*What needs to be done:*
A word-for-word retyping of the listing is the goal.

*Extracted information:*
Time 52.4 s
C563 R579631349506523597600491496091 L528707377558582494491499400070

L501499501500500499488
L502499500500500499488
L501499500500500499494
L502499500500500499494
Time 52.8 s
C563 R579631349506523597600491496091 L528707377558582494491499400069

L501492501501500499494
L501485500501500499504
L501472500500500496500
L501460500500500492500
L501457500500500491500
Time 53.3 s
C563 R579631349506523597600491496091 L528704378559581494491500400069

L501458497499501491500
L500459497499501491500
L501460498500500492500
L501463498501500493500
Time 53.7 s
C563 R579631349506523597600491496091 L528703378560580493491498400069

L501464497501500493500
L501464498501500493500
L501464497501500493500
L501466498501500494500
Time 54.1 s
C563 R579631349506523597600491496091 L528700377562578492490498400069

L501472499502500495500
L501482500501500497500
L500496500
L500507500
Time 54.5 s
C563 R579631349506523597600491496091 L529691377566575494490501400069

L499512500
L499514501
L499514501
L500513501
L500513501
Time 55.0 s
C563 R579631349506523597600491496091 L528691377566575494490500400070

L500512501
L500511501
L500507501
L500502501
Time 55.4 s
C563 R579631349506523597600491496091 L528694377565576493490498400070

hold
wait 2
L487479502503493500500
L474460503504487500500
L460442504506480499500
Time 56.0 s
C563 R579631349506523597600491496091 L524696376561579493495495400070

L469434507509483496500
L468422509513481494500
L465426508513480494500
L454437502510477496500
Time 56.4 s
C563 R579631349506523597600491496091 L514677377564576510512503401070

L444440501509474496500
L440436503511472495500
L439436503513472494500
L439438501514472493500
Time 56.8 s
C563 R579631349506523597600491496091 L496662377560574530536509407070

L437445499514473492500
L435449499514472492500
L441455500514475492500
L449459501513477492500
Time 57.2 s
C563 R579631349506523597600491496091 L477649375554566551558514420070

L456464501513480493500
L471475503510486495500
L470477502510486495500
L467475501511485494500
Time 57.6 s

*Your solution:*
Time 52.4 s
C563 R579631349506523597600491496091 L528707377558582494491499400070

L501499501500500499488
L502499500500500499488
L501499500500500499494
L502499500500500499494
Time 52.8 s
C563 R579631349506523597600491496091 L528707377558582494491499400069

L501492501501500499494
L501485500501500499504
L501472500500500496500
L501460500500500492500
L501457500500500491500
Time 53.3 s
C563 R579631349506523597600491496091 L528704378559581494491500400069

L501458497499501491500
L500459497499501491500
L501460498500500492500
L501463498501500493500
Time 53.7 s
C563 R579631349506523597600491496091 L528703378560580493491498400069

L501464497501500493500
L501464498501500493500
L501464497501500493500
L501466498501500494500
Time 54.1 s
C563 R579631349506523597600491496091 L528700377562578492490498400069

L501472499502500495500
L501482500501500497500
L500496500
L500507500
Time 54.5 s
C563 R579631349506523597600491496091 L529691377566575494490501400069

L499512500
L499514501
L499514501
L500513501
L500513501
Time 55.0 s
C563 R579631349506523597600491496091 L528691377566575494490500400070

L500512501
L500511501
L500507501
L500502501
Time 55.4 s
C563 R579631349506523597600491496091 L528694377565576493490498400070

hold
wait 2
L487479502503493500500
L474460503504487500500
L460442504506480499500
Time 56.0 s
C563 R579631349506523597600491496091 L524696376561579493495495400070

L469434507509483496500
L468422509513481494500
L465426508513480494500
L454437502510477496500
Time 56.4 s
C563 R579631349506523597600491496091 L514677377564576510512503401070

L444440501509474496500
L440436503511472495500
L439436503513472494500
L439438501514472493500
Time 56.8 s
C563 R579631349506523597600491496091 L496662377560574530536509407070

L437445499514473492500
L435449499514472492500
L441455500514475492500
L449459501513477492500
Time 57.2 s
C563 R579631349506523597600491496091 L477649375554566551558514420070

L456464501513480493500
L471475503510486495500
L470477502510486495500
L467475501511485494500
Time 57.6 s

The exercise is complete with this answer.